Now we are ready to generate a tree for phylogenetic diversity using the following commands:

  qiime phylogeny align-to-tree-mafft-fasttree \
  --i-sequences rep-seqs-dada2.qza \
  --o-alignment align-rep-seqs.qza \
  --o-masked-alignment masked-aligned-rep-seqs.qza \
  --o-tree unroot-tree.qza \
  --o-rooted-tree rooted-tree.qza

not totally sure what the above commands have done for us...

Command set 10 - classifying the bacterial sequences

For the next command you will need to acquire a "classifier" file from here_515-806 or here_all 1500 <-- this file needs to be saved/relocated into the main working folder.

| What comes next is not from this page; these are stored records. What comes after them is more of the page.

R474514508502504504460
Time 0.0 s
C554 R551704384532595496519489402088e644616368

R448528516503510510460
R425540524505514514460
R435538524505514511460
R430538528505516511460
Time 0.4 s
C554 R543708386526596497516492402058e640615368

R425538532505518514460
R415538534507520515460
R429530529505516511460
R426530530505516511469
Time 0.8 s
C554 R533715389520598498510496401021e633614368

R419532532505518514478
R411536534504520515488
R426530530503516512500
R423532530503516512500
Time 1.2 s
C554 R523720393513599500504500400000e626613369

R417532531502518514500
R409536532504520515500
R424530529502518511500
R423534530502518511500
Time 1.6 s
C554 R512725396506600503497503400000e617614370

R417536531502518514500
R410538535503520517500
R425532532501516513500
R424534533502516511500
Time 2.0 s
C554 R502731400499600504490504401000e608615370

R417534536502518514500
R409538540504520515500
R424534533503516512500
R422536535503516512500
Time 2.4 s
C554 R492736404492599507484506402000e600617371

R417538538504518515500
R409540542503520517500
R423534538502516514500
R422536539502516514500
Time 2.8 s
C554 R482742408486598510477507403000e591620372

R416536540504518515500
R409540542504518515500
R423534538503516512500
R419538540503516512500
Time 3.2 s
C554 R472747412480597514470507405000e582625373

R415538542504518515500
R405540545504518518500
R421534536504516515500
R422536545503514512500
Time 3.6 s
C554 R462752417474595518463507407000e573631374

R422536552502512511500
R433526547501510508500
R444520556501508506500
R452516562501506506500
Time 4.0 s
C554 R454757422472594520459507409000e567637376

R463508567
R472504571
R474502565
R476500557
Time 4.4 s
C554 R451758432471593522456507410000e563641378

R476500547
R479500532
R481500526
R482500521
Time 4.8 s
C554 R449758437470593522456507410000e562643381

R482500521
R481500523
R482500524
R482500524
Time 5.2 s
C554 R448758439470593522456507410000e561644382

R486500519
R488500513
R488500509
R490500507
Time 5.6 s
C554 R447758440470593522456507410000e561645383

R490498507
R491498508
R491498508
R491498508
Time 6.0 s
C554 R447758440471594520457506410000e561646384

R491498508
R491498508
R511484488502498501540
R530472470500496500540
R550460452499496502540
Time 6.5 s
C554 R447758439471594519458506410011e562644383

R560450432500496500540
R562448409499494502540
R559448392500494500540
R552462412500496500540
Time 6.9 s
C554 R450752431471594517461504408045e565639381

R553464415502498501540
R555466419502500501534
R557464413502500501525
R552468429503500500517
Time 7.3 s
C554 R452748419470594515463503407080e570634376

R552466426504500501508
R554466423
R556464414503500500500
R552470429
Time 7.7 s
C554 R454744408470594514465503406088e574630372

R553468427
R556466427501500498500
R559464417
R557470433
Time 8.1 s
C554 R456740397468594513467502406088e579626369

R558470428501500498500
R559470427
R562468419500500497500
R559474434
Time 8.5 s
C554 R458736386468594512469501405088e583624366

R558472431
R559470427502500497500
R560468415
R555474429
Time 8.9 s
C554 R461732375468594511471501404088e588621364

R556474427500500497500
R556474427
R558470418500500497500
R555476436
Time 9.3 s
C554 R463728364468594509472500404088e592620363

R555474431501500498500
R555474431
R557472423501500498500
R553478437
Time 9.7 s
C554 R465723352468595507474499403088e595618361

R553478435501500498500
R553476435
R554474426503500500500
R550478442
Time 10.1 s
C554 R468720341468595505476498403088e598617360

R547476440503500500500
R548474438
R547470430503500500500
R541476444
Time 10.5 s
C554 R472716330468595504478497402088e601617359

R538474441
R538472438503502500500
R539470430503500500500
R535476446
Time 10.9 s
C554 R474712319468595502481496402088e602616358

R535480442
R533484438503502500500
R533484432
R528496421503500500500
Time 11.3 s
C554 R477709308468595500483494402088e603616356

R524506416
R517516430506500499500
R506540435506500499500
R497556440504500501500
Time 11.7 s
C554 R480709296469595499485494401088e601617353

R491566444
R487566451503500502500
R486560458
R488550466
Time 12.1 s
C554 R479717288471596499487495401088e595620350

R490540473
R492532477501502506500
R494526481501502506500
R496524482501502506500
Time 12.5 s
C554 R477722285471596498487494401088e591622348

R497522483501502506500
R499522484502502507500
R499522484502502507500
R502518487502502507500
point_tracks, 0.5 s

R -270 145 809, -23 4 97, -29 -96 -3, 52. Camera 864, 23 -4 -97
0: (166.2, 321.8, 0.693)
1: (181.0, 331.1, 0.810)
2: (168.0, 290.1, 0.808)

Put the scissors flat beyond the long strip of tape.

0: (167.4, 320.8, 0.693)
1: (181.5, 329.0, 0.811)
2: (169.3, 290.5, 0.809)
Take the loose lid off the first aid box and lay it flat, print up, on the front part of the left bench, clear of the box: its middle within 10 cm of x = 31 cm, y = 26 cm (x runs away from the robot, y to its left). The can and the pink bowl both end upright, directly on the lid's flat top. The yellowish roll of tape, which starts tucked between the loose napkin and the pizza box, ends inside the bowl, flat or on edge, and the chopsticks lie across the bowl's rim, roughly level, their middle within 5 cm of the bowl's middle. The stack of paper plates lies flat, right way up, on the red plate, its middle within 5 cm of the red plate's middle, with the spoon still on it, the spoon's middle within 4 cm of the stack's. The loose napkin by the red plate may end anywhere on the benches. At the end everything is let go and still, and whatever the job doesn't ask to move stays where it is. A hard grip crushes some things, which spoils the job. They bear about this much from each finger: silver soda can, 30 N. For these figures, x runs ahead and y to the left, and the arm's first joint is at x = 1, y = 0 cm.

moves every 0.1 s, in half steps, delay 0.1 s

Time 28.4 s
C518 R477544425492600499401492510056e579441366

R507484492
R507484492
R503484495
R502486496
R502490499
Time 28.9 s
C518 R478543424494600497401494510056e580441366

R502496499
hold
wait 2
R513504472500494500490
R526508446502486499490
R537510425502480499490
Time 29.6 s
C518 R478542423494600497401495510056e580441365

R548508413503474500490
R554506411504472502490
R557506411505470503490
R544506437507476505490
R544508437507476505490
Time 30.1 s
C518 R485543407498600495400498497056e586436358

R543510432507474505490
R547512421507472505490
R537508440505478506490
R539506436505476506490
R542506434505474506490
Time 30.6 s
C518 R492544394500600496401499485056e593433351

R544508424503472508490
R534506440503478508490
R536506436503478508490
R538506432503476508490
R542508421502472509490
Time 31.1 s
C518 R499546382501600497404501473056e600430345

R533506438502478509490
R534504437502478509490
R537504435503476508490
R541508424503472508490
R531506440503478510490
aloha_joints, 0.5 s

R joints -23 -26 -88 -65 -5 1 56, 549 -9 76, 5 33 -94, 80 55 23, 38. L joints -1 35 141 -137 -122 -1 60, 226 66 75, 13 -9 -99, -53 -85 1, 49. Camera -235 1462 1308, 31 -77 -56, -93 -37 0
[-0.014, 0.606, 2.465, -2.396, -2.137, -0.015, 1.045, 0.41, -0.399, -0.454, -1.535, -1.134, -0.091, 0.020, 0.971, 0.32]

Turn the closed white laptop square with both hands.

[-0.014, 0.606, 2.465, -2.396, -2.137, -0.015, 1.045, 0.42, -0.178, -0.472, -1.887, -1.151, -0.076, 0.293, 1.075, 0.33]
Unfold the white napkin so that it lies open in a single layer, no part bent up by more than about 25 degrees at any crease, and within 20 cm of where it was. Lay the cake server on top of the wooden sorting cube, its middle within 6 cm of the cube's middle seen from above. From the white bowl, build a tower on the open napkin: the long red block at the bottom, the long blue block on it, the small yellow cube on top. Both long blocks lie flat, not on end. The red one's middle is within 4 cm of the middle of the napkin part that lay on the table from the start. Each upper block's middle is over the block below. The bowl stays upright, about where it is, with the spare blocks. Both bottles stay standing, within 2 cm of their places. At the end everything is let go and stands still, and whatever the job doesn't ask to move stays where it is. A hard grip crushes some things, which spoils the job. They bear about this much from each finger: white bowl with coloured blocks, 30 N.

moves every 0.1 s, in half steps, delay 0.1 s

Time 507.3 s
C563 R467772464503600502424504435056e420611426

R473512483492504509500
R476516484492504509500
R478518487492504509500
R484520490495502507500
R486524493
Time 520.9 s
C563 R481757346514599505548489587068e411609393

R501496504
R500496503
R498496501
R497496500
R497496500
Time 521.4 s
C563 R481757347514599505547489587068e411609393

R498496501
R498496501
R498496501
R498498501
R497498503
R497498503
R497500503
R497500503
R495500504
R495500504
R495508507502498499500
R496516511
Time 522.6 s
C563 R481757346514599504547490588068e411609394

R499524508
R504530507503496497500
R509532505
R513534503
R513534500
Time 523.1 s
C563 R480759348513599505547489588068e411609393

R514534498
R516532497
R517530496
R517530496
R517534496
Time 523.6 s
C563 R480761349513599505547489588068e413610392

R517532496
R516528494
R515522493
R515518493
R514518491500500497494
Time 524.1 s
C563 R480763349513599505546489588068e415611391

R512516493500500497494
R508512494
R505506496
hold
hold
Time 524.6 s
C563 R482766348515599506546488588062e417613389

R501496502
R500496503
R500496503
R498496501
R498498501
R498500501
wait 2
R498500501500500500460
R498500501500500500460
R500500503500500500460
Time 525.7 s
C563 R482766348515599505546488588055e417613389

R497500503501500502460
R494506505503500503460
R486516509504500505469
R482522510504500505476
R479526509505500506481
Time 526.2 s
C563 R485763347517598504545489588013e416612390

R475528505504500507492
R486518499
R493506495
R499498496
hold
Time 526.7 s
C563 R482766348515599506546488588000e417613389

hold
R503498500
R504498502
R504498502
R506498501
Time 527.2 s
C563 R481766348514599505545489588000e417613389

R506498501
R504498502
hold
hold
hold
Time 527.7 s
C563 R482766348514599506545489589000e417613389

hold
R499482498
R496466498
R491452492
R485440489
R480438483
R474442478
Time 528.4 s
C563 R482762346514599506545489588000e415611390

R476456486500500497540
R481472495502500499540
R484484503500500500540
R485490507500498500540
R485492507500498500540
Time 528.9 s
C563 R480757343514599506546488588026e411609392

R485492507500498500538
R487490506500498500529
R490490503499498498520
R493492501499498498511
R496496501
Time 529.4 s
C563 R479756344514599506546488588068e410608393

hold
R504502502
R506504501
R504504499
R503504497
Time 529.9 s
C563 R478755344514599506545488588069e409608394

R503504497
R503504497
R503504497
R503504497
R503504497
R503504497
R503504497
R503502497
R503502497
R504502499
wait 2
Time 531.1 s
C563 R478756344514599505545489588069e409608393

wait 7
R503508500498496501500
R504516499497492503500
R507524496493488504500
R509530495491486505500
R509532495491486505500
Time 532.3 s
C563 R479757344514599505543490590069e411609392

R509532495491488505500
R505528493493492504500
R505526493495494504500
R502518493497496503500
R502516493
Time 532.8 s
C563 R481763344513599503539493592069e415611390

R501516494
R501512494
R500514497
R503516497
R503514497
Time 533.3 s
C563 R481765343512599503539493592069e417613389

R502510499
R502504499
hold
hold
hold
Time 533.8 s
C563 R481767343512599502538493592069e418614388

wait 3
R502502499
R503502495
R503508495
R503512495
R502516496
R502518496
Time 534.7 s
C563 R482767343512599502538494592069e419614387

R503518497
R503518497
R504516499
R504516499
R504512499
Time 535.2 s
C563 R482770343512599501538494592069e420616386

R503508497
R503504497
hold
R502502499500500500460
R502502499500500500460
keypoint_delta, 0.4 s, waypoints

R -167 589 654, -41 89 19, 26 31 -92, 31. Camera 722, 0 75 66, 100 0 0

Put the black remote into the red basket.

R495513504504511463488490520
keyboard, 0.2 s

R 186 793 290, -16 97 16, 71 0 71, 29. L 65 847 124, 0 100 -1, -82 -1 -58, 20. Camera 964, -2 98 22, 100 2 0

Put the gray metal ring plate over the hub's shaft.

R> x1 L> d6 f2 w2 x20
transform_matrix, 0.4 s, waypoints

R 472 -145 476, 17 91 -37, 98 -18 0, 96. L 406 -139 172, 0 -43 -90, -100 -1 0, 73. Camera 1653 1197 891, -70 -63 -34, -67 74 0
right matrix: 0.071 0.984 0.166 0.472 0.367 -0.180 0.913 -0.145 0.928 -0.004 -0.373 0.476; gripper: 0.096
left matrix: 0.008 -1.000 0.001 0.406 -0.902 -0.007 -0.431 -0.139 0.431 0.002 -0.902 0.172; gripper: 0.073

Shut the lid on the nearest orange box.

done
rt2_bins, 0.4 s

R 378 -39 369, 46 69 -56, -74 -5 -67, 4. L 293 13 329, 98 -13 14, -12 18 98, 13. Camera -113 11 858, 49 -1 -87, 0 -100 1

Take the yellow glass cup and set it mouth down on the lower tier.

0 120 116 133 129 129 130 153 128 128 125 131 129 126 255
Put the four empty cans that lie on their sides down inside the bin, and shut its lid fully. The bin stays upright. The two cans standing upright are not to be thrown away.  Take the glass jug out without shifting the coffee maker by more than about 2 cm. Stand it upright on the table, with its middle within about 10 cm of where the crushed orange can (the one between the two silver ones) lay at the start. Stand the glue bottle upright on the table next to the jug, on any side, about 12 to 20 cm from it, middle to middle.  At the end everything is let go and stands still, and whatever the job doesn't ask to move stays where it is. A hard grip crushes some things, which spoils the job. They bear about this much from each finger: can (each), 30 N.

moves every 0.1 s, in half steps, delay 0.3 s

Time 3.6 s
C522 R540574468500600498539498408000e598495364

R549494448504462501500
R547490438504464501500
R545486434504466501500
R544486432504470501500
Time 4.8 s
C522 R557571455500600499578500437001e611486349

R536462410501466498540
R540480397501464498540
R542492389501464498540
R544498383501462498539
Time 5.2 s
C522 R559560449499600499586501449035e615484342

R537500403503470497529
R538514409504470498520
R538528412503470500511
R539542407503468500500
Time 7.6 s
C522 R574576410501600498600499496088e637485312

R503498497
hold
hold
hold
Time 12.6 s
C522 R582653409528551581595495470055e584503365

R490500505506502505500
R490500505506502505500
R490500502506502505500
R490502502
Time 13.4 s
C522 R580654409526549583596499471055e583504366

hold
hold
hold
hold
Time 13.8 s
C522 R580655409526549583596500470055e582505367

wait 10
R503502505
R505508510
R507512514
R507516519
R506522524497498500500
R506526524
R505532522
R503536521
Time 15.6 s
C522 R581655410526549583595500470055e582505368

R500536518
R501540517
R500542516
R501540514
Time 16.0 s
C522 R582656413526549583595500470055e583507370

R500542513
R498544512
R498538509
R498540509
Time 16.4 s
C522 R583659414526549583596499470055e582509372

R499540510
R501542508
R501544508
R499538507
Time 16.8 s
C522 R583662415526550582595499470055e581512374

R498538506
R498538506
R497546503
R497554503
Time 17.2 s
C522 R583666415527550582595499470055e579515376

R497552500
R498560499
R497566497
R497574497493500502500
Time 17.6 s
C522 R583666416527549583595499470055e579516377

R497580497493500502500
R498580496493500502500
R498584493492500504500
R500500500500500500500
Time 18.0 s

On to taxonomy…to determine the taxonomic composition of the samples use the following commands:

  qiime feature-classifier classify-sklearn \ <enter>
  --i-classifier gg-13-8-99-515-806-nb-classifier.qza \ <enter> OR
  --i-classifier gg-13-8-99-nb-classifier.qza \ <enter>
  --i-reads rep-seqs-dada2.qza \ <enter>
  --o-classification taxonomy.qza <enter>

Command set 11 - visualizing the bacteria names

  qiime metadata tabulate \
  --m-input-file taxonomy.qza \
  --o-visualization taxonomy.qzv

Command set 12 - visualizing the bar plot

Now we want to visualize this data using the barplot…using these commands:

  qiime taxa barplot \ <enter>
  --i-table table-dada2.qza \ <enter>
  --i-taxonomy taxonomy.qza \ <enter>
  --m-metadata-file sample-metadata.tsv \ <-- skip this line
  --o-visualization taxa-bar-plots.qzv <enter>

Now drag and drop the taxa-bar-plots.qzv file into the view.qiime2.org/ window.